Again, if you can not get that, then run this with the no upload option:
/usr/sbin/alsa-info.sh --no-upload
which will create the file /tmp/alsa-info.txt. Copy that file and paste it on [Pastebin.com](http://pastebin.com) and press submit. That will give you a URL address. Please post that URL here. Also provide the following:
- in a terminal, or xterm, or konsole, type: rpm -qa ‘alsa’ #and post output here
- in a terminal, or xterm, or konsole, type: rpm -qa ‘pulse’ #and post output here
- in a terminal, or xterm, or konsole, type: rpm -q libasound2 #and post output here
- in a terminal, or xterm, or konsole, type: uname -a #and post output here
- for openSUSE-11.2 or newer
, in a terminal, or xterm, or konsole, type: cat /etc/modprobe.d/50-sound.conf #and post output here
I solved this one : I had to edit my audio card settings in yast.

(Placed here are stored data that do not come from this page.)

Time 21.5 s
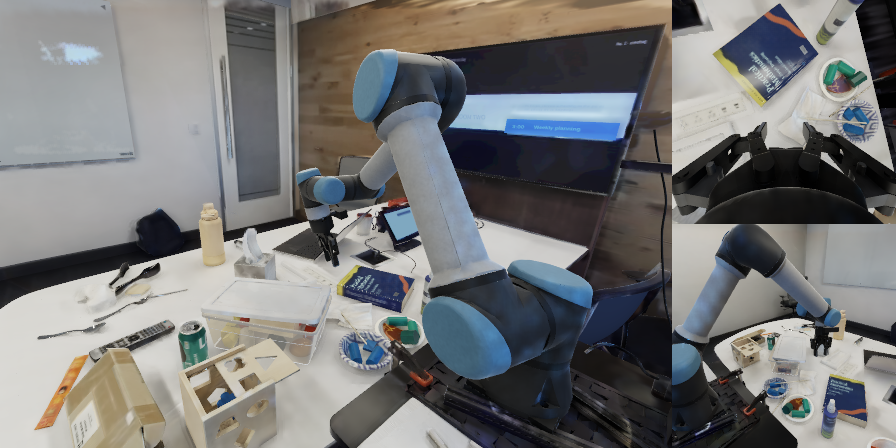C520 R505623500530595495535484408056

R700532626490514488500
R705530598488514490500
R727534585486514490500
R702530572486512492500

I added “lifebook” to model value =)
Glad to read you suceeded. Thankyou for sharing your solution.
Likely YaST added the model “lifebook” to the /etc/modprobe.d/50-sound.conf file. If you type:
cat /etc/modprobe.d/50-sound.conf
you should be able to observe YaST’s edit.
here’s the output
punkysxe@linux-znb7:~> cat /etc/modprobe.d/50-sound.conf
options snd-hda-intel model=lifebook
options snd slots=snd-hda-intel
# u1Nb.OPCaYZocXF7:82801G (ICH7 Family) High Definition Audio Controller
alias snd-card-0 snd-hda-intel
Thanks! It appears YaST added this line:
options snd-hda-intel model=lifebook
and then restarted your alsa sound driver by reloading the associated kernel module.